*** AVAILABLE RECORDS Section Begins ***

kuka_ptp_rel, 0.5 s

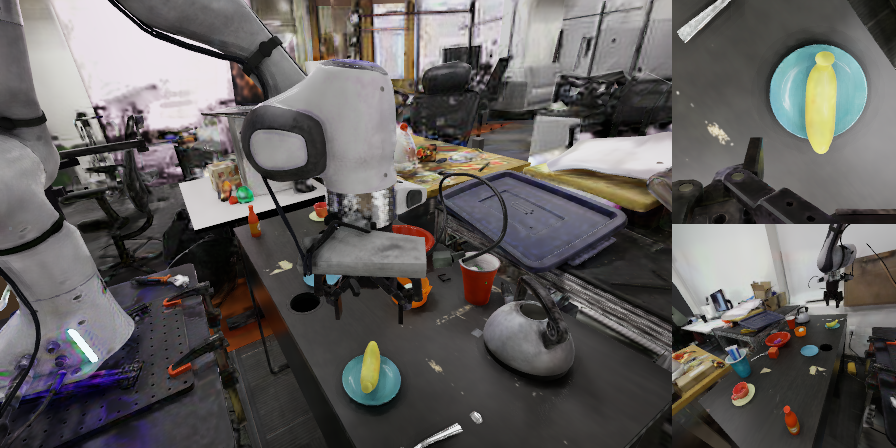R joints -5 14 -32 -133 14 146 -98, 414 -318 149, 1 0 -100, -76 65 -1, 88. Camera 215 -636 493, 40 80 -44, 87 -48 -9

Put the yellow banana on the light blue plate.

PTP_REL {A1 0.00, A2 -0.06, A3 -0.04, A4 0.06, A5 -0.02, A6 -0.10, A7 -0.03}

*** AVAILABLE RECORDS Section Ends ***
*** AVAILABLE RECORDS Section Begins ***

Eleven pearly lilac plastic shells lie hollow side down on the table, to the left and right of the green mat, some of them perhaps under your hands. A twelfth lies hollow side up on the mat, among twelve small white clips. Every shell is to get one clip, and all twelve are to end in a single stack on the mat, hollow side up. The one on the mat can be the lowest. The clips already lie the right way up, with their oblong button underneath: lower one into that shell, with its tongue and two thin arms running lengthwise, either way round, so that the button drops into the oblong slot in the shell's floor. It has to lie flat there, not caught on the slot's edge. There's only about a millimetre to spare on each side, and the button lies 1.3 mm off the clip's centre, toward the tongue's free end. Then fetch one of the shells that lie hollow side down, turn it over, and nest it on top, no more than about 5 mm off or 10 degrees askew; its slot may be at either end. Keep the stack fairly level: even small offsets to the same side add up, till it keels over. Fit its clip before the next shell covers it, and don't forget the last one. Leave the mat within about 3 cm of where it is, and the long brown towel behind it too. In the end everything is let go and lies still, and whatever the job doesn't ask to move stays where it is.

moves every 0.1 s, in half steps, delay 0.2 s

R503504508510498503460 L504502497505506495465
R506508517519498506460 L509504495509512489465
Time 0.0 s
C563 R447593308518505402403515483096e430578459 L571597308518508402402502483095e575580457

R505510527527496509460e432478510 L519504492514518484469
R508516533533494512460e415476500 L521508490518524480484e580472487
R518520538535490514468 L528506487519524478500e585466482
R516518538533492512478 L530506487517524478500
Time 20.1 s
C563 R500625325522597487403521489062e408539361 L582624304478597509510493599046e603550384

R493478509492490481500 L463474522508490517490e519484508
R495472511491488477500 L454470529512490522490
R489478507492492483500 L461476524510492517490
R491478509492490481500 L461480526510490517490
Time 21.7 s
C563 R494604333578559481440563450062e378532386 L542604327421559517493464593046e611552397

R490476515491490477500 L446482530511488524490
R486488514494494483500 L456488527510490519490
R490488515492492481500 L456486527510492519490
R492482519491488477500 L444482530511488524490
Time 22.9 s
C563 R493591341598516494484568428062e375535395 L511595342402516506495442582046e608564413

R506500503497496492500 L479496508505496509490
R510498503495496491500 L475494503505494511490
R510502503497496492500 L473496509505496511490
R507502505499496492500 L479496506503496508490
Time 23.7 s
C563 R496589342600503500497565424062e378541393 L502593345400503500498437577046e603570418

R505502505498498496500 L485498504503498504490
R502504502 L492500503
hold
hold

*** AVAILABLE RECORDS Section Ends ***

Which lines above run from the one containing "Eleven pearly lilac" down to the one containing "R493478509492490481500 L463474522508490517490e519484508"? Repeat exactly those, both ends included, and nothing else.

Eleven pearly lilac plastic shells lie hollow side down on the table, to the left and right of the green mat, some of them perhaps under your hands. A twelfth lies hollow side up on the mat, among twelve small white clips. Every shell is to get one clip, and all twelve are to end in a single stack on the mat, hollow side up. The one on the mat can be the lowest. The clips already lie the right way up, with their oblong button underneath: lower one into that shell, with its tongue and two thin arms running lengthwise, either way round, so that the button drops into the oblong slot in the shell's floor. It has to lie flat there, not caught on the slot's edge. There's only about a millimetre to spare on each side, and the button lies 1.3 mm off the clip's centre, toward the tongue's free end. Then fetch one of the shells that lie hollow side down, turn it over, and nest it on top, no more than about 5 mm off or 10 degrees askew; its slot may be at either end. Keep the stack fairly level: even small offsets to the same side add up, till it keels over. Fit its clip before the next shell covers it, and don't forget the last one. Leave the mat within about 3 cm of where it is, and the long brown towel behind it too. In the end everything is let go and lies still, and whatever the job doesn't ask to move stays where it is.

moves every 0.1 s, in half steps, delay 0.2 s

R503504508510498503460 L504502497505506495465
R506508517519498506460 L509504495509512489465
Time 0.0 s
C563 R447593308518505402403515483096e430578459 L571597308518508402402502483095e575580457

R505510527527496509460e432478510 L519504492514518484469
R508516533533494512460e415476500 L521508490518524480484e580472487
R518520538535490514468 L528506487519524478500e585466482
R516518538533492512478 L530506487517524478500
Time 20.1 s
C563 R500625325522597487403521489062e408539361 L582624304478597509510493599046e603550384

R493478509492490481500 L463474522508490517490e519484508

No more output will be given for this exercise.